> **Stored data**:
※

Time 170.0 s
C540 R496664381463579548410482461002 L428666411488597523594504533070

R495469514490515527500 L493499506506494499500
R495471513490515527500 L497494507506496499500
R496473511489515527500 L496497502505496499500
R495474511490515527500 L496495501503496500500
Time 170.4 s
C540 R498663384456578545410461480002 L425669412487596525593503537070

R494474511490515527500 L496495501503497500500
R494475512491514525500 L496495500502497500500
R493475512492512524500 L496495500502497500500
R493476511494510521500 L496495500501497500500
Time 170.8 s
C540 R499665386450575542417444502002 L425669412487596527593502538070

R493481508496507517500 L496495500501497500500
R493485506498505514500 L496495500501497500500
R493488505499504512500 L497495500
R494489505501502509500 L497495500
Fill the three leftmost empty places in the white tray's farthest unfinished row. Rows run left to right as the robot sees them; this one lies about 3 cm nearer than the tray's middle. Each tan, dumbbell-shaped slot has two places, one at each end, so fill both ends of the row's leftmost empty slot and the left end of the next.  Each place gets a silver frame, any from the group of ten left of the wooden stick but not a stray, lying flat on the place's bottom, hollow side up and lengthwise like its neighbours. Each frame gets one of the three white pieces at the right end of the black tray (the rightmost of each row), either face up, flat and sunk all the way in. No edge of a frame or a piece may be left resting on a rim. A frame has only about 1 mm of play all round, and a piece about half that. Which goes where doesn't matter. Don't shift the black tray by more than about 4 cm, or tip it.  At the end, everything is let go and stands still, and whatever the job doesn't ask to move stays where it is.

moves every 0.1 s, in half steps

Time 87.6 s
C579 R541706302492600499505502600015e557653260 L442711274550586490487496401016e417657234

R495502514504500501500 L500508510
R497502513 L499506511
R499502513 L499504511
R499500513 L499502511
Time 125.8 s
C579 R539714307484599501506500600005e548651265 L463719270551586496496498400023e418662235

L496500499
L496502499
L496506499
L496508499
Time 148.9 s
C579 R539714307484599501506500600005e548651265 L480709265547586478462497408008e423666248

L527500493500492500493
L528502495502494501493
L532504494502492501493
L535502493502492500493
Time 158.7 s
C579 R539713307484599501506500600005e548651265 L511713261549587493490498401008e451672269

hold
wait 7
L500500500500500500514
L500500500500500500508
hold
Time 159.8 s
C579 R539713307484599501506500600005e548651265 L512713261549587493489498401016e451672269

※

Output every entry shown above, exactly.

Time 170.0 s
C540 R496664381463579548410482461002 L428666411488597523594504533070

R495469514490515527500 L493499506506494499500
R495471513490515527500 L497494507506496499500
R496473511489515527500 L496497502505496499500
R495474511490515527500 L496495501503496500500
Time 170.4 s
C540 R498663384456578545410461480002 L425669412487596525593503537070

R494474511490515527500 L496495501503497500500
R494475512491514525500 L496495500502497500500
R493475512492512524500 L496495500502497500500
R493476511494510521500 L496495500501497500500
Time 170.8 s
C540 R499665386450575542417444502002 L425669412487596527593502538070

R493481508496507517500 L496495500501497500500
R493485506498505514500 L496495500501497500500
R493488505499504512500 L497495500
R494489505501502509500 L497495500
Fill the three leftmost empty places in the white tray's farthest unfinished row. Rows run left to right as the robot sees them; this one lies about 3 cm nearer than the tray's middle. Each tan, dumbbell-shaped slot has two places, one at each end, so fill both ends of the row's leftmost empty slot and the left end of the next.  Each place gets a silver frame, any from the group of ten left of the wooden stick but not a stray, lying flat on the place's bottom, hollow side up and lengthwise like its neighbours. Each frame gets one of the three white pieces at the right end of the black tray (the rightmost of each row), either face up, flat and sunk all the way in. No edge of a frame or a piece may be left resting on a rim. A frame has only about 1 mm of play all round, and a piece about half that. Which goes where doesn't matter. Don't shift the black tray by more than about 4 cm, or tip it.  At the end, everything is let go and stands still, and whatever the job doesn't ask to move stays where it is.

moves every 0.1 s, in half steps

Time 87.6 s
C579 R541706302492600499505502600015e557653260 L442711274550586490487496401016e417657234

R495502514504500501500 L500508510
R497502513 L499506511
R499502513 L499504511
R499500513 L499502511
Time 125.8 s
C579 R539714307484599501506500600005e548651265 L463719270551586496496498400023e418662235

L496500499
L496502499
L496506499
L496508499
Time 148.9 s
C579 R539714307484599501506500600005e548651265 L480709265547586478462497408008e423666248

L527500493500492500493
L528502495502494501493
L532504494502492501493
L535502493502492500493
Time 158.7 s
C579 R539713307484599501506500600005e548651265 L511713261549587493490498401008e451672269

hold
wait 7
L500500500500500500514
L500500500500500500508
hold
Time 159.8 s
C579 R539713307484599501506500600005e548651265 L512713261549587493489498401016e451672269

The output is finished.